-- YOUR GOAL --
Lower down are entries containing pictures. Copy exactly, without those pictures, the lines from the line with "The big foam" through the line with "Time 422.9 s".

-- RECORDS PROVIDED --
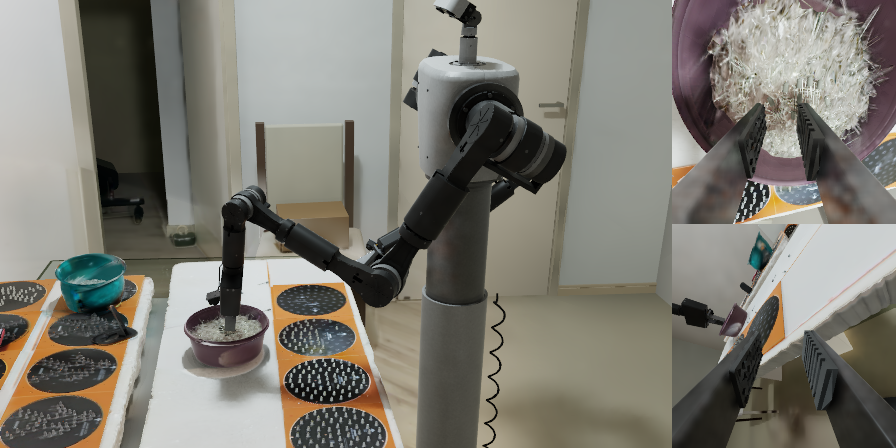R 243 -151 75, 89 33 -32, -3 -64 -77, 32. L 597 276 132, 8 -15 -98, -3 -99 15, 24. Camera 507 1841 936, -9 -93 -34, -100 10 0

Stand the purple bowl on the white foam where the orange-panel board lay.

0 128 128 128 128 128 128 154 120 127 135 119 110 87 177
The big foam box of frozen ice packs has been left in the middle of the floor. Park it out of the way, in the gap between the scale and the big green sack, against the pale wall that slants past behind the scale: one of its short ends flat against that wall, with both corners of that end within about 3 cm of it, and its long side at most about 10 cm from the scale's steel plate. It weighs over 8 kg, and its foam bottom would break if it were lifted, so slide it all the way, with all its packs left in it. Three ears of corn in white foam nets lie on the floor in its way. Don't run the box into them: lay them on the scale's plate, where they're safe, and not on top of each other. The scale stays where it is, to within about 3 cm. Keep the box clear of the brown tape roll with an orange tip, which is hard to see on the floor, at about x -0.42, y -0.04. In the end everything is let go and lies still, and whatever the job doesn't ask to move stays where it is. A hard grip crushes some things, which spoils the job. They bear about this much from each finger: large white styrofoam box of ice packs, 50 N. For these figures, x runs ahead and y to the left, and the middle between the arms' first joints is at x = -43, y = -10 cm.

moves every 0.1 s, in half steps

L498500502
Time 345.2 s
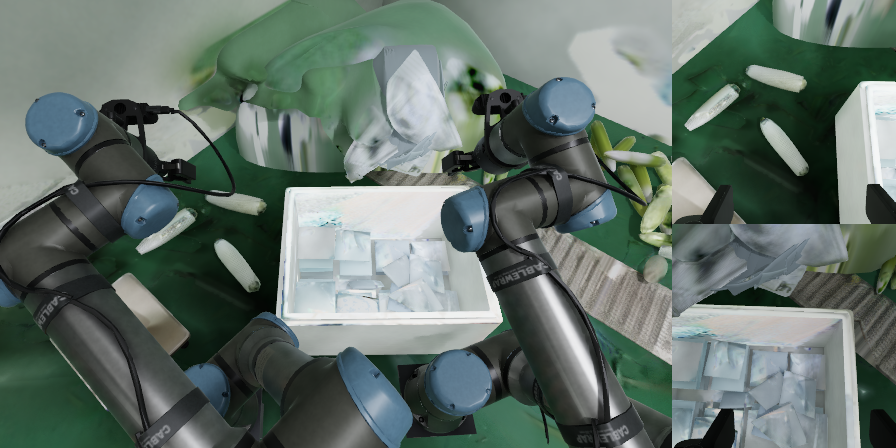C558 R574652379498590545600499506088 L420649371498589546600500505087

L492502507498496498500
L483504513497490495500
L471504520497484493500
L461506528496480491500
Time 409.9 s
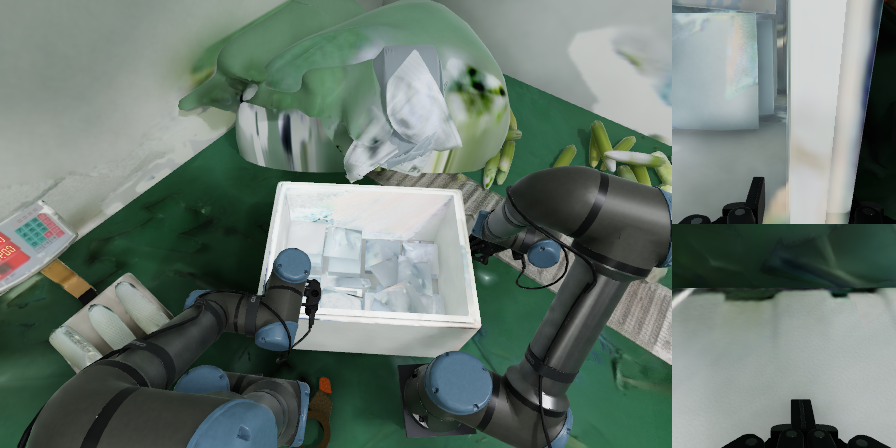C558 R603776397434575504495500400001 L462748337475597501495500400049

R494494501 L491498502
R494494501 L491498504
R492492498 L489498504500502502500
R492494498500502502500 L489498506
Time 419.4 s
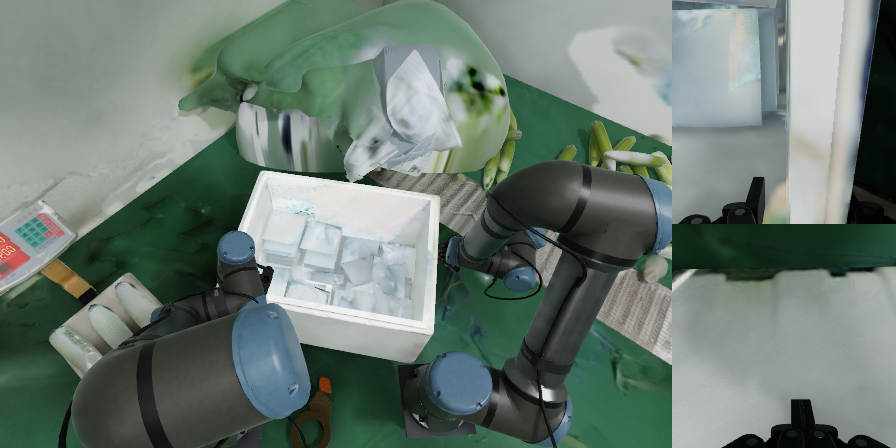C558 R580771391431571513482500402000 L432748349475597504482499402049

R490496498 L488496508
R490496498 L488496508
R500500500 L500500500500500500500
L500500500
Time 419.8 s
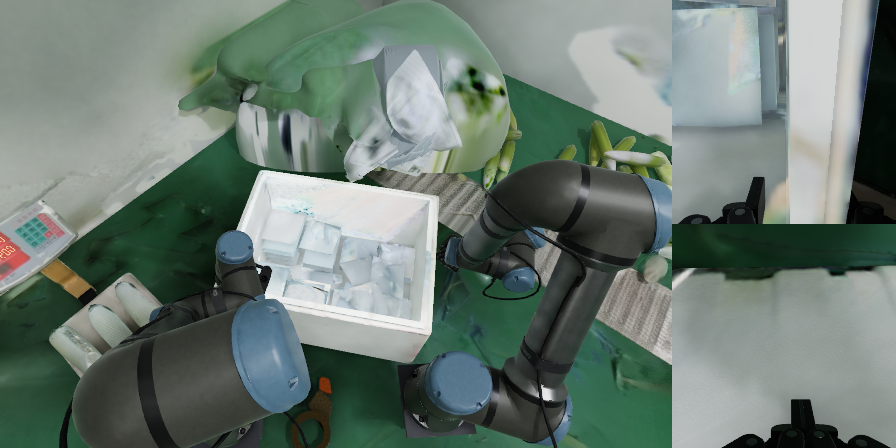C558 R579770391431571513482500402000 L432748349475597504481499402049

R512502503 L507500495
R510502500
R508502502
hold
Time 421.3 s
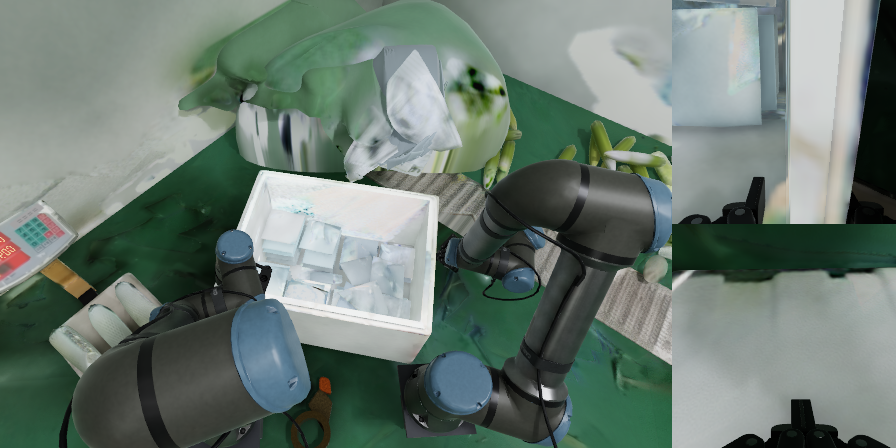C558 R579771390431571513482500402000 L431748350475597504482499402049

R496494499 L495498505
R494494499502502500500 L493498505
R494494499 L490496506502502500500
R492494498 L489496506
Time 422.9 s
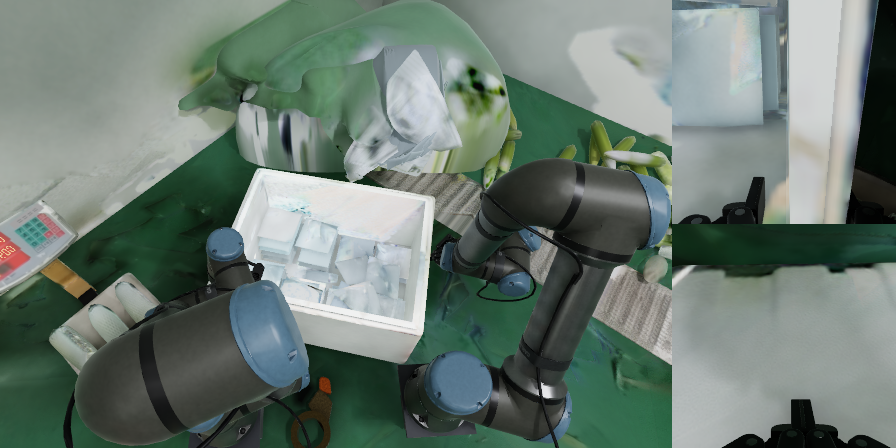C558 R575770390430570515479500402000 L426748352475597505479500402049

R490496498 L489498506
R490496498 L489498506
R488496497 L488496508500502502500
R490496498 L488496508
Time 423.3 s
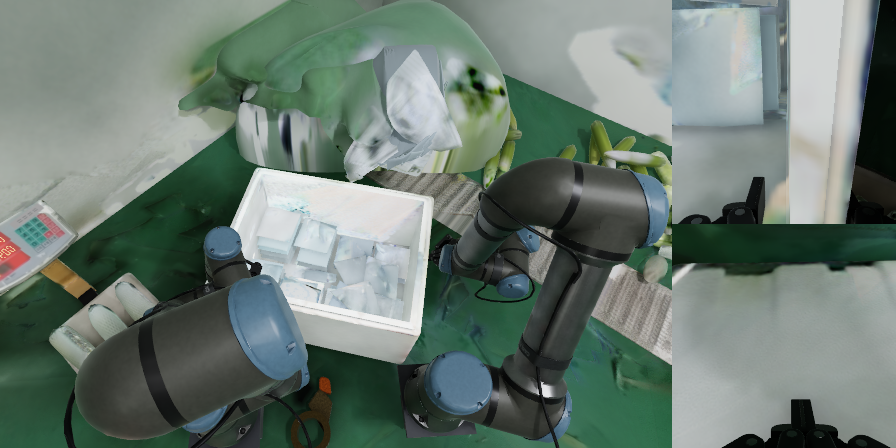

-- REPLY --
The big foam box of frozen ice packs has been left in the middle of the floor. Park it out of the way, in the gap between the scale and the big green sack, against the pale wall that slants past behind the scale: one of its short ends flat against that wall, with both corners of that end within about 3 cm of it, and its long side at most about 10 cm from the scale's steel plate. It weighs over 8 kg, and its foam bottom would break if it were lifted, so slide it all the way, with all its packs left in it. Three ears of corn in white foam nets lie on the floor in its way. Don't run the box into them: lay them on the scale's plate, where they're safe, and not on top of each other. The scale stays where it is, to within about 3 cm. Keep the box clear of the brown tape roll with an orange tip, which is hard to see on the floor, at about x -0.42, y -0.04. In the end everything is let go and lies still, and whatever the job doesn't ask to move stays where it is. A hard grip crushes some things, which spoils the job. They bear about this much from each finger: large white styrofoam box of ice packs, 50 N. For these figures, x runs ahead and y to the left, and the middle between the arms' first joints is at x = -43, y = -10 cm.

moves every 0.1 s, in half steps

L498500502
Time 345.2 s
C558 R574652379498590545600499506088 L420649371498589546600500505087

L492502507498496498500
L483504513497490495500
L471504520497484493500
L461506528496480491500
Time 409.9 s
C558 R603776397434575504495500400001 L462748337475597501495500400049

R494494501 L491498502
R494494501 L491498504
R492492498 L489498504500502502500
R492494498500502502500 L489498506
Time 419.4 s
C558 R580771391431571513482500402000 L432748349475597504482499402049

R490496498 L488496508
R490496498 L488496508
R500500500 L500500500500500500500
L500500500
Time 419.8 s
C558 R579770391431571513482500402000 L432748349475597504481499402049

R512502503 L507500495
R510502500
R508502502
hold
Time 421.3 s
C558 R579771390431571513482500402000 L431748350475597504482499402049

R496494499 L495498505
R494494499502502500500 L493498505
R494494499 L490496506502502500500
R492494498 L489496506
Time 422.9 s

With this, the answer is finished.